The elimination of this ban implements the provisions of Section 201(a) of the JOBS Act. While this ban has been in place for a number of years, many observers feel that it is overly restrictive in view of the highly enhanced communications and high volume of information that are now available to investors. President Obama signed the JOBS Act into law on April 5, 2012, but this SEC action is one of the first major practical benefits resulting from the JOBS Act.

I also believe that this ban has significantly restricted startups and early stage companies from raising much-needed expansion and growth capital. Under the current system, a private company or its advisors had to be extremely cautious when seeking capital. Although there are a significant number of accredited investors across the United States who could be potential investors for startup and early stage situations, these companies could not reach out in any general way to solicit these investors for possible interest. This has resulted in a closed system of relationships that by their nature substantially restrict the number of potential investors that a company can approach. Rather than seek potential interest generally from accredited investors, companies were forced to only deal with a small percentage of potential investors who were introduced to them by their advisors or who they met by other means. This system has not worked well for startup and early stage companies which need capital.

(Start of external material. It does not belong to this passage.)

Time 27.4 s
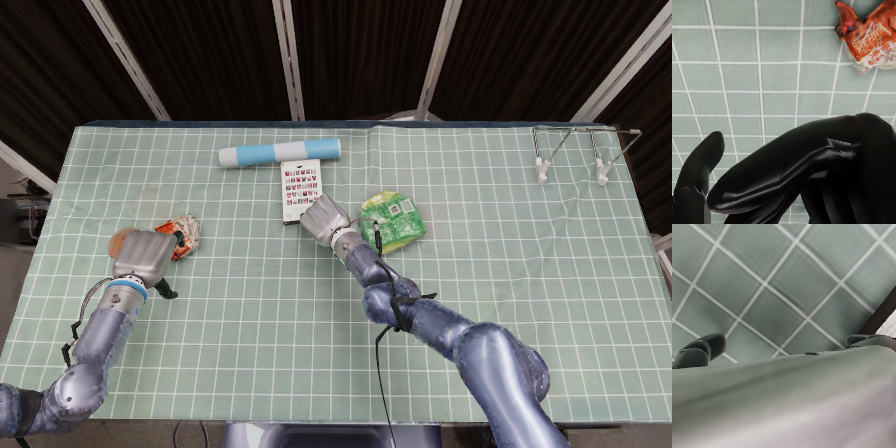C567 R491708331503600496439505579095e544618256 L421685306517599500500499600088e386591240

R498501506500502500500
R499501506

The lifting of this ban on general solicitation and advertising should have some quick positive effects on capital raising by startups and early stage companies. Probably the most immediate positive effect will be the access to a significantly larger number of potential investors that the companies do not have access to under the current system. According to WeFunder, a crowdfunding website, there are approximately 8 million accredited investors in the United States, and only 3% of them are active investors in startup and early stage investments. The ability of these companies to get their message out to a larger pool of potential investors should lead to a substantial number of additional funding opportunities. I also believe that sophisticated and high net worth potential investors are actively searching for alternative investments. This elimination of the ban on general solicitation and advertising could introduce theses potential investors to a large number of startup and early stage companies that need financing.

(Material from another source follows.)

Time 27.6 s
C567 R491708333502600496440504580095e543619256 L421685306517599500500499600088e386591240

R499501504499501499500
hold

The ability of issuers to use general solicitation and advertising did not meet with universal approval. Some commentators fear that this will lead to unscrupulous promoters selling the securities of weak or suspect companies. Alex Mittal, CEO of FoundersClub, expresses these concerns in his blog post where he warns readers to be ready for “a wave of less than credible issuers… pushing all sorts of private offerings.” This is a very legitimate concern given the long history of issuer and promoter abuses in the small company securities offering space, but I believe that the benefits of using general solicitation and advertising far outweigh these concerns. I also believe that these concerns can be mitigated and adequately managed using our current Federal and state regulatory resources. The “bad actors” prohibition in Rule 506 offerings that I mention above should also help to reduce some of these problems. To counter some of the concerns of investor advocates, the SEC also issued Proposed Rules for the amendment of Regulation D, Form D and Rule 156 under the 1933 Act to add investor protections in Regulation D offerings.

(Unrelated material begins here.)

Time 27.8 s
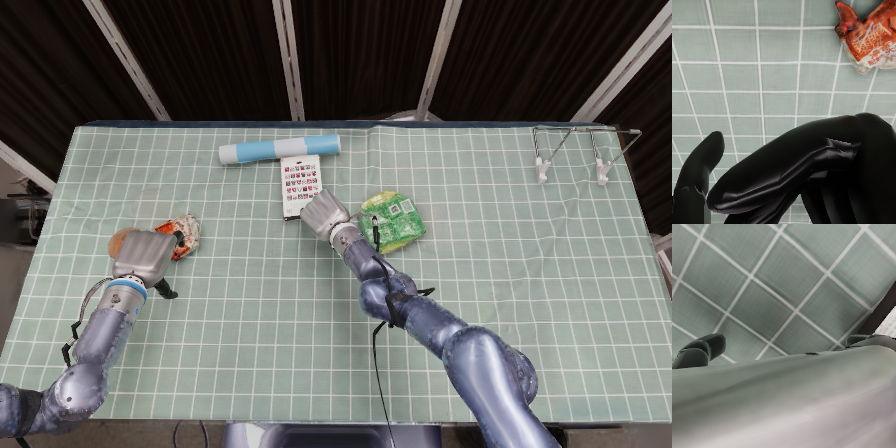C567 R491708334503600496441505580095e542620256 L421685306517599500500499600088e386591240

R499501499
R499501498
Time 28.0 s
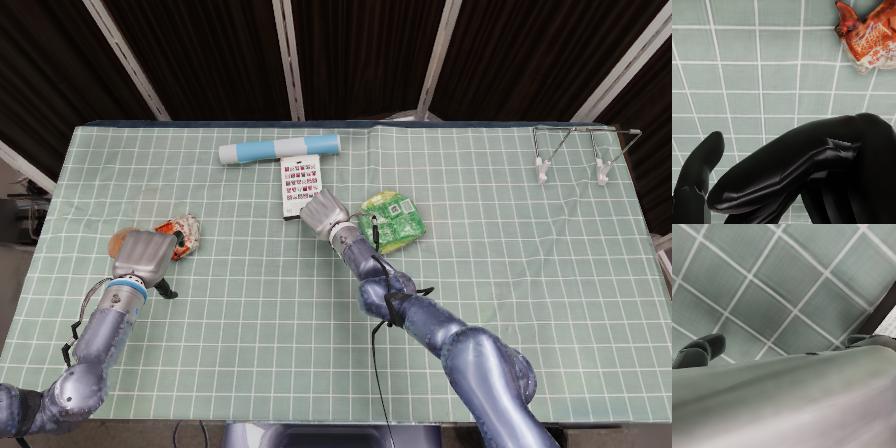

TechCrunch expresses an unexpected concern – that the allowance of general solicitation and advertising will actually create more companies (since it will be easier to raise investment capital) and that this will dilute technical and management talent by spreading it out among these additional companies. It is difficult for me to see how the creation and financing of more companies will be detrimental.

The SEC’s elimination of the ban on general solicitation and advertising is a huge positive step that should quickly benefit startup and early stage companies that have been desperate for investment capital. I applaud the SEC for issuing these Final Rules, and I encourage them to keep enacting the various provisions of the JOBS Act as quickly as possible.